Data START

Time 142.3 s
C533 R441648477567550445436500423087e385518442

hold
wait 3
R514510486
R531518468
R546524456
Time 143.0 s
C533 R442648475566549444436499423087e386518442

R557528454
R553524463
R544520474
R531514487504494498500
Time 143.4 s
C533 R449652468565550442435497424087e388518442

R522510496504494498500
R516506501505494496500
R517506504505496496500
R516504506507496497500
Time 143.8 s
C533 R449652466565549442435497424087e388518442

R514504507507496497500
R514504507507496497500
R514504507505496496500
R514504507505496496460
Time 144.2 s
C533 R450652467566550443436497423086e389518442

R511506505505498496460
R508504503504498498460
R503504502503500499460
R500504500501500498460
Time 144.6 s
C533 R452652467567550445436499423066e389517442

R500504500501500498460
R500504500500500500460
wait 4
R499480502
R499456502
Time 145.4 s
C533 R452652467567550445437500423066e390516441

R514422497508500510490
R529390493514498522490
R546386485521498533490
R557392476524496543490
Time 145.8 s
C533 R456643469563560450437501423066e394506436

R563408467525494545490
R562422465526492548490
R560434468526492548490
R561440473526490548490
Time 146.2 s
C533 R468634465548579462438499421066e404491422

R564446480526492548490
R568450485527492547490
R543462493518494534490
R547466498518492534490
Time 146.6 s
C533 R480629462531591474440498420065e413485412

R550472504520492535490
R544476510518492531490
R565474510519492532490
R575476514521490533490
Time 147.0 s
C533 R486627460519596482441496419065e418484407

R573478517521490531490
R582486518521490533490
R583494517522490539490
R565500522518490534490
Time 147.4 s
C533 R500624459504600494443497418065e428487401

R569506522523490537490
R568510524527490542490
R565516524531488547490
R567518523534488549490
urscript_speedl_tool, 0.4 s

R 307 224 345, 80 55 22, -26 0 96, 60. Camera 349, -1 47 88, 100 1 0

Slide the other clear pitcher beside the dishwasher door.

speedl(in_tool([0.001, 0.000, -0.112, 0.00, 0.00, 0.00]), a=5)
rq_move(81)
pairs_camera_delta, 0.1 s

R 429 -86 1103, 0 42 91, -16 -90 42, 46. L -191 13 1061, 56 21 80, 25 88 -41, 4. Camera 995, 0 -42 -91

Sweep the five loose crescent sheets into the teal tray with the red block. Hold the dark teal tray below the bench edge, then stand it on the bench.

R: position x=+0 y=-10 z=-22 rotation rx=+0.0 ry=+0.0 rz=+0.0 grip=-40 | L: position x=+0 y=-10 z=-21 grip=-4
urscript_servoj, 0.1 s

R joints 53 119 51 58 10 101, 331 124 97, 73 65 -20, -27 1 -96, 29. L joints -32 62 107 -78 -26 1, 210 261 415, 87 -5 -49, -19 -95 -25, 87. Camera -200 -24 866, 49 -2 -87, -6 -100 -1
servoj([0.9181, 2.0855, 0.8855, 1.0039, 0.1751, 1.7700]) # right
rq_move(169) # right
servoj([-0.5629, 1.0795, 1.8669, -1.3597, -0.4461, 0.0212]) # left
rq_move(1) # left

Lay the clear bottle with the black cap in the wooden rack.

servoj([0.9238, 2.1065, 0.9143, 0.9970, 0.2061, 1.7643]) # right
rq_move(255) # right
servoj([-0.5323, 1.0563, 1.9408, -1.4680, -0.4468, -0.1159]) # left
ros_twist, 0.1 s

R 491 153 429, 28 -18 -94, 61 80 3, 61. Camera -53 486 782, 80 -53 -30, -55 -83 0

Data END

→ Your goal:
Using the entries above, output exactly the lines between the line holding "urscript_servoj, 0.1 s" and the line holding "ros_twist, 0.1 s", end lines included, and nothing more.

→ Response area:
urscript_servoj, 0.1 s

R joints 53 119 51 58 10 101, 331 124 97, 73 65 -20, -27 1 -96, 29. L joints -32 62 107 -78 -26 1, 210 261 415, 87 -5 -49, -19 -95 -25, 87. Camera -200 -24 866, 49 -2 -87, -6 -100 -1
servoj([0.9181, 2.0855, 0.8855, 1.0039, 0.1751, 1.7700]) # right
rq_move(169) # right
servoj([-0.5629, 1.0795, 1.8669, -1.3597, -0.4461, 0.0212]) # left
rq_move(1) # left

Lay the clear bottle with the black cap in the wooden rack.

servoj([0.9238, 2.1065, 0.9143, 0.9970, 0.2061, 1.7643]) # right
rq_move(255) # right
servoj([-0.5323, 1.0563, 1.9408, -1.4680, -0.4468, -0.1159]) # left
ros_twist, 0.1 s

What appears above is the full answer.